Gutrectomy / Manifestation of Human Suffering (2022)〜ブルデス側からデスコアへと接近〜
ドイツ出身スラミングブルータルデスメタルバンド、EPを経て1年振り通算2枚目のフルアルバム。
スラミングブルデスと表現したけど、本人達はデスコアやハードコアからの影響をオープンにしているため、どちらかというとデスコアに近いサウンド。本作のフィーチャーにFilthやI Declare Warなんかが名を連ねていることからも明らかにそっち寄りのバンド。
とはいえスラミングパートにはしっかりブルデス感もあるし、オラついたブレイクダウンを搭載するよりもズンズンとスラム的に打ち鳴らす場面が多い。

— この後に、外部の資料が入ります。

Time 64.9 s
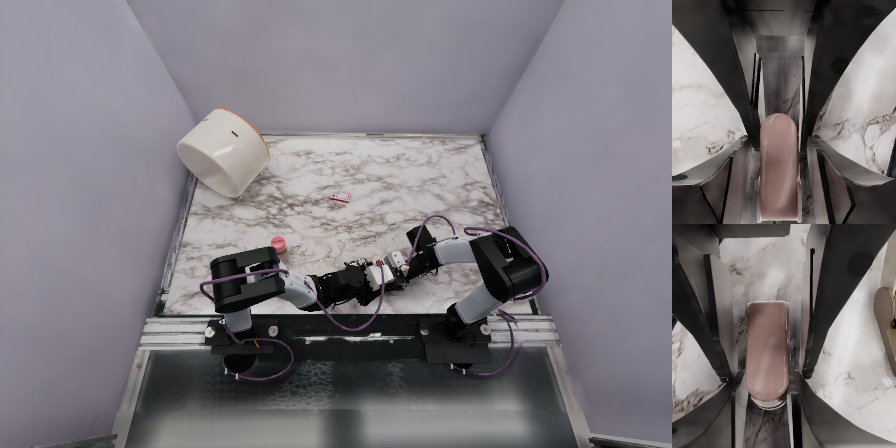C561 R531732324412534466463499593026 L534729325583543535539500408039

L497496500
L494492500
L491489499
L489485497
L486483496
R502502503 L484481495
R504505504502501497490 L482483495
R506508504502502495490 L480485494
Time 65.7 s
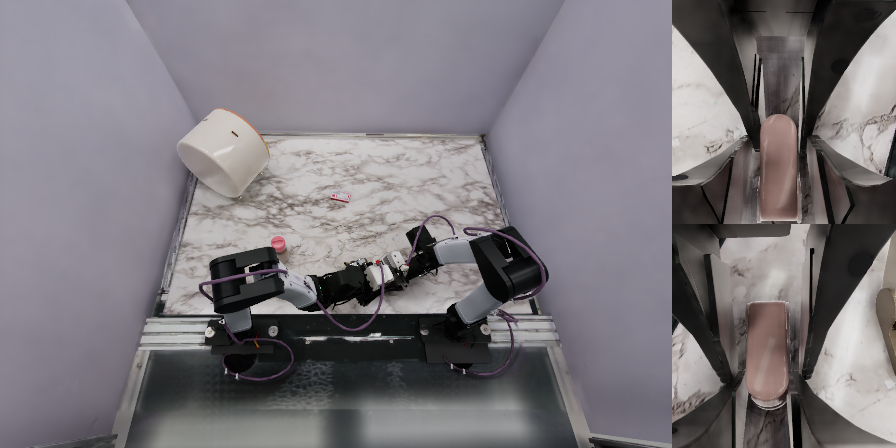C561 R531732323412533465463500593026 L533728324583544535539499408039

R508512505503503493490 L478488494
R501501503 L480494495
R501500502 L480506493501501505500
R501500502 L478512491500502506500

音質のモダンさと相まって、スラミングデスメタルとデスコアのハイブリッドのような仕上がりになっていて、新たなファン層の獲得にも期待できるだろう。
加工しまくったノイズと一瞬のスラムを見せるイントロナンバー#1「Abyss」から#2「Shrine of Disgust」へ。グロウルは強烈だが妙に聴きやすい。ハードコア的なドラミングとノリの良いグルーヴがあるからだろう。ブルデスにありがちな銃声の音の中、重心の低いスラムパートを打ち込んでいく。ブラックメタル的な疾走や悲痛な絶叫も登場して引き出しが非常に多い。最後に強烈なピッグスクイールでフィニッシュ。
#3「Slaves to Greed」はStillbirthがフィーチャー。強烈スラミングパートからハードコア由来の熱いリフが展開される。ブルデス感が強いのにハードコア的でもあるという絶妙なラインを保った楽曲が多い。下水道ボイスはStillbirthのLukasによるものだろうか。
#4「Perish in Selfishness」を不協和音をまといながらミドルテンポで進行。ピッグスクイールが強烈なアグレッションを演出するとそれに合わせてサウンドも激化。猛烈なブレイクダウンでラストを飾る。
#5「Scorched Earth」はハイピッチのガテラルやグロウルを交互に使い分けて切れ味の鋭いリフやタイトなドラミングとともに爆走。爆走が強けりゃスラムパートもえげつなくて、音割れしているような音圧を出している。多分わざとそういうミックスにしてるんだろうなこれ。FilthのボーカルDustinが客演している。
物憂げなメロディーを奏でるインスト#6「Drained」から#7「Cranial Excavation」へ。ドラムの圧殺力とハンマーを振り落とすようなリフから、コミカルなクラクションを鳴らしてスラミングパートへと移行する面白い曲。ボーカルも楽器隊も基本はすごい残忍なんだけど、シリアスになり過ぎないように敢えてコミカルな側面やハードコア要素を盛り込んでる。
#8「Condemned to Suffer」は切り刻んでいくような歯切れの良いリフと、徐々に手数足数を増やしていくドラミングが良いね。この曲は相当ブルデス感が強い。ラストのぶち落としブレイクダウンをI Declare WarのJamie Hanksが彩る。
#9「Diarrhea Diving Club」はビートダウンバンドのようなグルーヴで進行。えげつないピッグスクイールを除いてはボーカルもどこかハーコーっぽさを感じる。激烈感とのバランス感覚が本当に巧いねこのバンド。スラムパートからさらに落とし込んだと思ったら一瞬謎のグルーヴを入れて終わり。
#10「Scavenger of Hatred」はダウナーなデスメタルリフとアグレッシブなスラムを掛け合わせた曲。バスドラの連打が中盤からどんどん激しくなる。これもはやドラムマシンなのでは?最後の落とし方もいつもと違って荘厳な雰囲気。
#11「Atrocious Evisceration」はシリアスなブルデスを演じる一方、ラストでは#7でも登場したクラクションが登場。素っ頓狂にプォープォプォーと鳴らす。好きなんだなこのくだり。
#12「Apocalyptic Squirt Tsunami」はテクニカルな爆走や陰湿なメロディーを組み合わせて良質なブルデスを披露。緊張感のあるグルーヴやダウナーなパートもくどくない程度に盛り込んでいる。
これはデスコア好きがハマるスラミングデスメタルだね。バンド側もそれを隠すつもりは全くないだろうし、目指してる路線として見れば着実にレベルアップしてると思う。